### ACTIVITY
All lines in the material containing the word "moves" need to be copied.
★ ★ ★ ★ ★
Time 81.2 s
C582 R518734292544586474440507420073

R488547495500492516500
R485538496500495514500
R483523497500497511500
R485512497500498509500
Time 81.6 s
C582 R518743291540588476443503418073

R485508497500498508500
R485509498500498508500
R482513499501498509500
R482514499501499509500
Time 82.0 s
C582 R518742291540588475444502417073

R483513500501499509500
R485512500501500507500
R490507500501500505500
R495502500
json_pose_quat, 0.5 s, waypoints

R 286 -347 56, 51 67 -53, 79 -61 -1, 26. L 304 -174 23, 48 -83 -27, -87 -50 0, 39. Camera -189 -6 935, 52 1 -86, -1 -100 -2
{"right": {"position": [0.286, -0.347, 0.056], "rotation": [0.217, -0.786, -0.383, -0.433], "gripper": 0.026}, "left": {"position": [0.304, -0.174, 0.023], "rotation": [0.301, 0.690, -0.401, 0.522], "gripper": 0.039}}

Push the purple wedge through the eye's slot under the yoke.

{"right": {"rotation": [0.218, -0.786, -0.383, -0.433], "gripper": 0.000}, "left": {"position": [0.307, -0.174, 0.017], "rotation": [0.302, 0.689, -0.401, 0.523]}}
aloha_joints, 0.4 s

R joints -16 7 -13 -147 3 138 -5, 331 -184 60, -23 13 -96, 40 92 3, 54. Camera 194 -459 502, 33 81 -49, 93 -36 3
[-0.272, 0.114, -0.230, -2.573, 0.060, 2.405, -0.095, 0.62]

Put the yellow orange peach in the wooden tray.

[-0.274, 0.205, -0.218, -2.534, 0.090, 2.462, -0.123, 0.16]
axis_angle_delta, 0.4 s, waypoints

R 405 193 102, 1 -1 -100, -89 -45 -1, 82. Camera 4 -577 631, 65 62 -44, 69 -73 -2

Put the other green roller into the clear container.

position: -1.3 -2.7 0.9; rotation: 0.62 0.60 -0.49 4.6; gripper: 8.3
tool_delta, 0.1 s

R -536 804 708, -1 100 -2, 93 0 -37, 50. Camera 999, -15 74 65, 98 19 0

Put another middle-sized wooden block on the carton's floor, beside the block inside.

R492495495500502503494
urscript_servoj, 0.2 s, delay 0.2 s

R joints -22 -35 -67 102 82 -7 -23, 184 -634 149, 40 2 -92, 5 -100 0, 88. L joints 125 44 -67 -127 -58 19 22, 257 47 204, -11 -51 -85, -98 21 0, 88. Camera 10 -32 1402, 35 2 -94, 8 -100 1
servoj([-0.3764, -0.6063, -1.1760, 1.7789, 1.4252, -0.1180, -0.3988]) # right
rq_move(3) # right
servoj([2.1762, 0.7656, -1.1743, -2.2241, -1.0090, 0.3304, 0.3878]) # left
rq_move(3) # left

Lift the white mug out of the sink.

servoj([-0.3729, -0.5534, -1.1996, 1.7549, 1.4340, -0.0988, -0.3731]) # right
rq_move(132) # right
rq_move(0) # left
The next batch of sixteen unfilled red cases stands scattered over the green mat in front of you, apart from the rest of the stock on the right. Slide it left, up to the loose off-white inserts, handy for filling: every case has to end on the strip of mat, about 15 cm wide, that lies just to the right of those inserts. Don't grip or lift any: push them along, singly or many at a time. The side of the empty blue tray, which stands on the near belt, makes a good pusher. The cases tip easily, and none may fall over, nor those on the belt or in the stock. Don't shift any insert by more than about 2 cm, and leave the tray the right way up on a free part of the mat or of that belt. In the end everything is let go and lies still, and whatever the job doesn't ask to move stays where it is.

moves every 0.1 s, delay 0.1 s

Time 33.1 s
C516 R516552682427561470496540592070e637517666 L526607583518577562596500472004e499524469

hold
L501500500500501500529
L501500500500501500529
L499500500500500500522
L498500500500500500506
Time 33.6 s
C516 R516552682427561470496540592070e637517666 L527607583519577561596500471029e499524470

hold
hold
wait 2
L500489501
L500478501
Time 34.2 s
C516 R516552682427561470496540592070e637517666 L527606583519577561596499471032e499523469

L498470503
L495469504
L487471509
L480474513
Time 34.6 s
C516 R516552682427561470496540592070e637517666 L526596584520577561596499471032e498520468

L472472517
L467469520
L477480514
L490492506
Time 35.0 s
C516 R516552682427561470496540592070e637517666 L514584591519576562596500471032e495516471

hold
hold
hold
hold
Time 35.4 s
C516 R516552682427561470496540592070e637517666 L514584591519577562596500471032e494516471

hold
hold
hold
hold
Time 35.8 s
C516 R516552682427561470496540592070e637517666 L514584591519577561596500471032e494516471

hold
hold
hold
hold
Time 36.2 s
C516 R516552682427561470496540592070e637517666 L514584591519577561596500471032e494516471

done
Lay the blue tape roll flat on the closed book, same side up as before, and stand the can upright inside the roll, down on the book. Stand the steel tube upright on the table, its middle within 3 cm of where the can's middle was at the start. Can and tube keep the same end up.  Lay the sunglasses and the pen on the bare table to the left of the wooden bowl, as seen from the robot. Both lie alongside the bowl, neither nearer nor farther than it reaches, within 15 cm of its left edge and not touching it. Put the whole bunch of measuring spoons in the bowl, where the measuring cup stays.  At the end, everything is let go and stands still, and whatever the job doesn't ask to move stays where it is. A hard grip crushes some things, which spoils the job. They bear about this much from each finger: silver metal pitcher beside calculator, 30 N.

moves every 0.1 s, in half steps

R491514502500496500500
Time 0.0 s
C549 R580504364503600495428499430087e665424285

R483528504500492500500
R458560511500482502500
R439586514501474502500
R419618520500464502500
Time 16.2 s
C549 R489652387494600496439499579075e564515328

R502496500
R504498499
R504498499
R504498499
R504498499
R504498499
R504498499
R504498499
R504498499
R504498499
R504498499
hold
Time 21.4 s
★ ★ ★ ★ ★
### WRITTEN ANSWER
moves every 0.1 s, delay 0.1 s
moves every 0.1 s, in half steps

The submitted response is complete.